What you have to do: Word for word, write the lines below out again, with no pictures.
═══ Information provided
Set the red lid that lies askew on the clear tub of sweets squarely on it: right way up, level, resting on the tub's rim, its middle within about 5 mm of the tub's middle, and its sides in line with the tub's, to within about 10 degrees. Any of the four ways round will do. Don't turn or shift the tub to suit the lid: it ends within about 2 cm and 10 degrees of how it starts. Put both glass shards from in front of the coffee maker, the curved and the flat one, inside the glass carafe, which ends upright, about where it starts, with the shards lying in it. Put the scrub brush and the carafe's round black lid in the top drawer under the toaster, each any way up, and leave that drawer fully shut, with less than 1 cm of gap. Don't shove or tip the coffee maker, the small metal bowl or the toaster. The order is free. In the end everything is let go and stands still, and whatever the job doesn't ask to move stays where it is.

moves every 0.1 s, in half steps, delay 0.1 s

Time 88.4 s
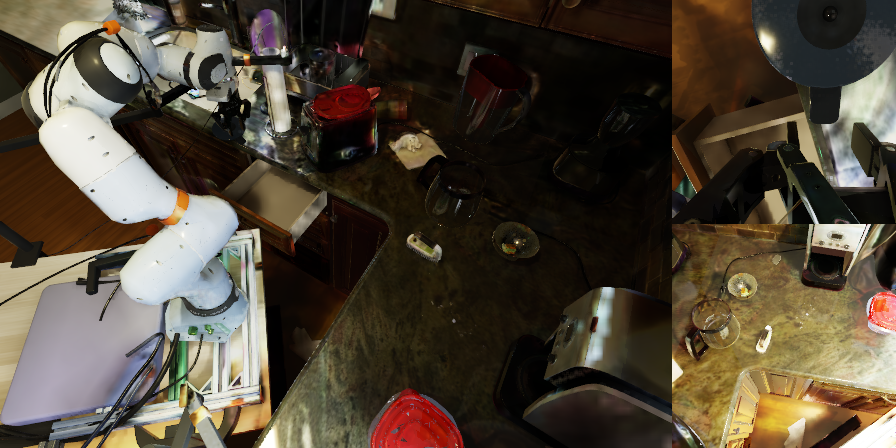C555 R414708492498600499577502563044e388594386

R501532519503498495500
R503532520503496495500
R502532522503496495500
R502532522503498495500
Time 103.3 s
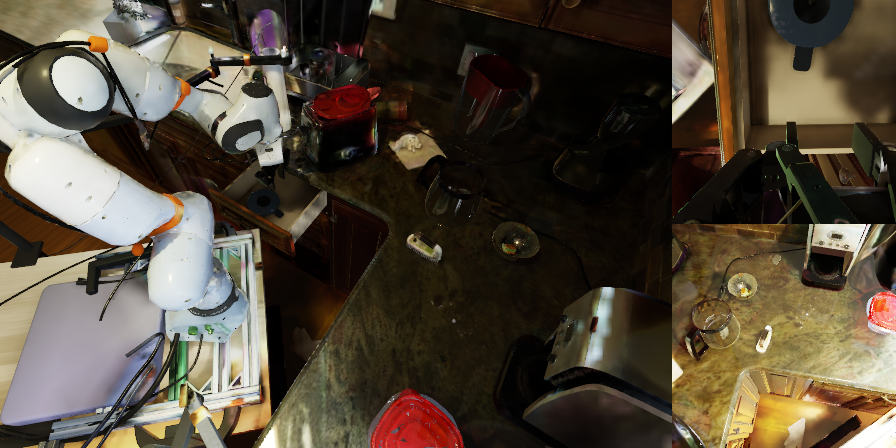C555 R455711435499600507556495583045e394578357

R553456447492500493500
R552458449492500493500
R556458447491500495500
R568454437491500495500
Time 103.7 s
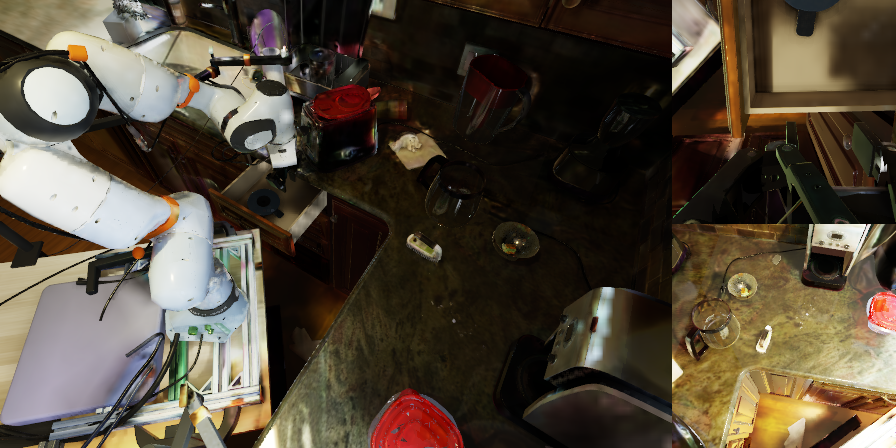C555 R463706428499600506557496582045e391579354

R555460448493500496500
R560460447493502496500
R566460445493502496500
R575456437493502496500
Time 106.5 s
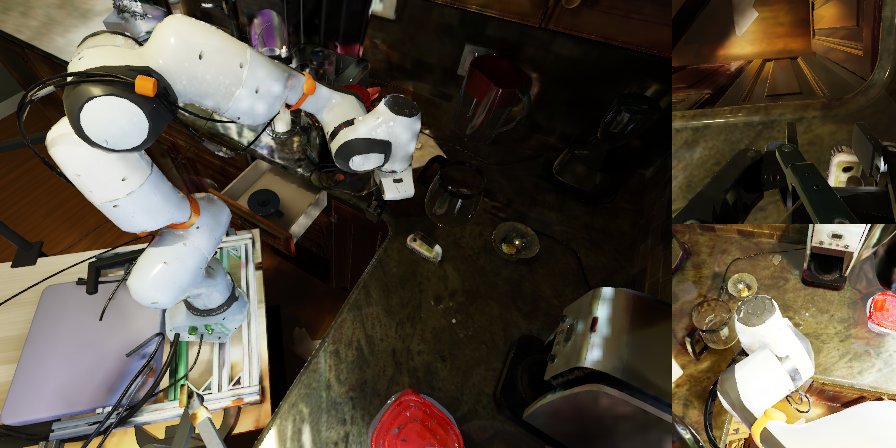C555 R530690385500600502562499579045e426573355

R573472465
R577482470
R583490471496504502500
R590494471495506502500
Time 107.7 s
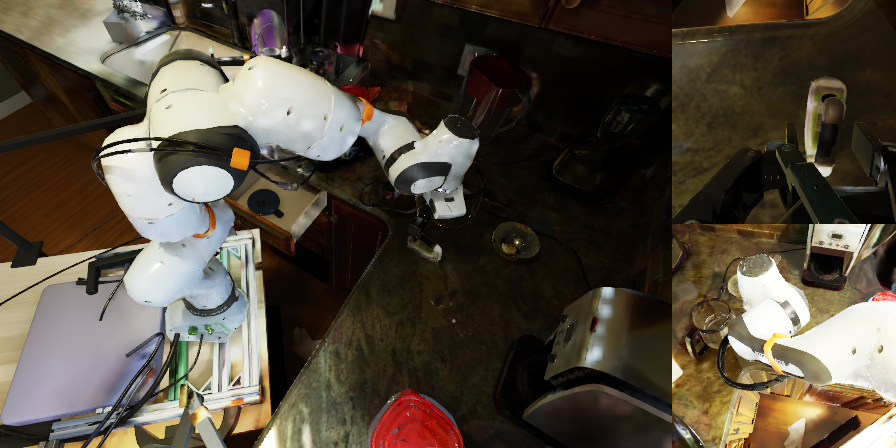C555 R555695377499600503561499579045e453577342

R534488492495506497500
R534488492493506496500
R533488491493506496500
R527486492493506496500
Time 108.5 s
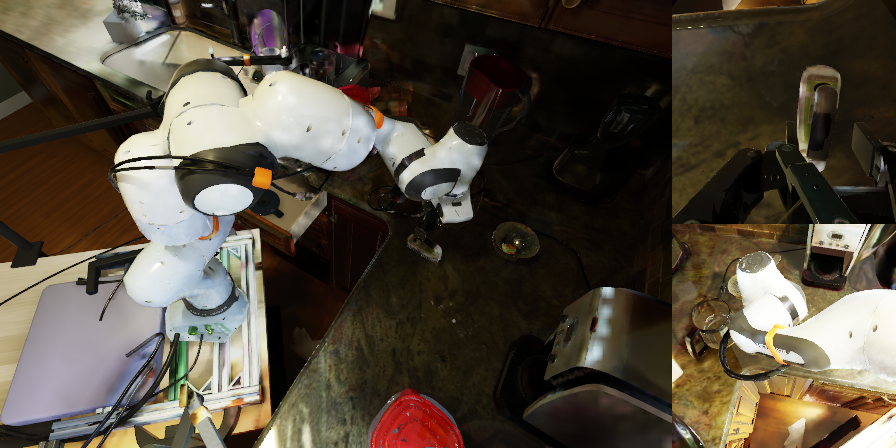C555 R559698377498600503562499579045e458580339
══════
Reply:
Set the red lid that lies askew on the clear tub of sweets squarely on it: right way up, level, resting on the tub's rim, its middle within about 5 mm of the tub's middle, and its sides in line with the tub's, to within about 10 degrees. Any of the four ways round will do. Don't turn or shift the tub to suit the lid: it ends within about 2 cm and 10 degrees of how it starts. Put both glass shards from in front of the coffee maker, the curved and the flat one, inside the glass carafe, which ends upright, about where it starts, with the shards lying in it. Put the scrub brush and the carafe's round black lid in the top drawer under the toaster, each any way up, and leave that drawer fully shut, with less than 1 cm of gap. Don't shove or tip the coffee maker, the small metal bowl or the toaster. The order is free. In the end everything is let go and stands still, and whatever the job doesn't ask to move stays where it is.

moves every 0.1 s, in half steps, delay 0.1 s

Time 88.4 s
C555 R414708492498600499577502563044e388594386

R501532519503498495500
R503532520503496495500
R502532522503496495500
R502532522503498495500
Time 103.3 s
C555 R455711435499600507556495583045e394578357

R553456447492500493500
R552458449492500493500
R556458447491500495500
R568454437491500495500
Time 103.7 s
C555 R463706428499600506557496582045e391579354

R555460448493500496500
R560460447493502496500
R566460445493502496500
R575456437493502496500
Time 106.5 s
C555 R530690385500600502562499579045e426573355

R573472465
R577482470
R583490471496504502500
R590494471495506502500
Time 107.7 s
C555 R555695377499600503561499579045e453577342

R534488492495506497500
R534488492493506496500
R533488491493506496500
R527486492493506496500
Time 108.5 s
C555 R559698377498600503562499579045e458580339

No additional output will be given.